Pero aquellas eran obras concretas. «Esta es la primera vez que se puede armar una buena por una sinfonía que ni siquiera existe.»
6
A poca distancia de allí, el teléfono de la lujosa suite del hotel Palace en la que estaba hospedada Sophie Luciani, la hija de Ronald Thomas, llevaba sonando desde hacía un minuto sin que nadie se dignara cogerlo. Por fin se abrió la puerta del cuarto de baño y apareció una atractiva mujer, de unos treinta años de edad, con el pelo mojado y envuelta en una gran toalla con las iniciales del hotel, que descolgó el teléfono, embadurnando el auricular de espuma.
– ¿sí?
– ¿Dónde estabas? -dijo la princesa Bonaparte-. Llevo diez minutos llamándote.
– En la bañera. No oía el teléfono porque ya sabes que me meto con el Ipod.
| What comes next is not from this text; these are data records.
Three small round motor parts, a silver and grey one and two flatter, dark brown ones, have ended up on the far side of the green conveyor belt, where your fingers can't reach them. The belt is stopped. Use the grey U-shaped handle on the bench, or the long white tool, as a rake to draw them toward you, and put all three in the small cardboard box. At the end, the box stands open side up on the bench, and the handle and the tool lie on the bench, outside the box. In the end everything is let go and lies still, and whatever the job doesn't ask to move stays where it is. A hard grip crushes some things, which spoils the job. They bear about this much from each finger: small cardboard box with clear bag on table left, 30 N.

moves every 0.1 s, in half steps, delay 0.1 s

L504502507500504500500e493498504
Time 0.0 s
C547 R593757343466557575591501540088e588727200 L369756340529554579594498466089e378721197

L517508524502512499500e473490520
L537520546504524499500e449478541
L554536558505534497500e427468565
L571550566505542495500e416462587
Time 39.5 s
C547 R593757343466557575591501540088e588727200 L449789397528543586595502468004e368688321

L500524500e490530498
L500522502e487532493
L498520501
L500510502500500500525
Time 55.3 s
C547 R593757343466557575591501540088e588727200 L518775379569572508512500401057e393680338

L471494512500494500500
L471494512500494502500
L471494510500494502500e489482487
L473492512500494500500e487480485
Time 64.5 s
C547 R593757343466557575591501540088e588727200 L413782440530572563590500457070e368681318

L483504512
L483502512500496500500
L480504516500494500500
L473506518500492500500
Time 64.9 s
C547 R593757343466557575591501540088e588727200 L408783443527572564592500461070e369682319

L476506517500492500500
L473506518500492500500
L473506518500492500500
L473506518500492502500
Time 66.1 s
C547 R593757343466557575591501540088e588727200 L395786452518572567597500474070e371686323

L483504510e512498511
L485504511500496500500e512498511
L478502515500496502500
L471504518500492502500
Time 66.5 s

– ¿Pero eso no es peligroso, querida? Al fin y al cabo es un aparato eléctrico. Si un día se cae al agua vas a darnos un disgusto, Sophie.
– En todo caso el disgusto me lo llevaría yo, ¿no crees? Pero no temáis ni Louis-Pierre ni tú, porque este aparato funciona con una batería ridícula. Si el Ipod se me cayera el único que saldría pasado por agua es Lucio Dalla, porque tengo casi todos sus discos metidos en él. ¿Ocurre algo?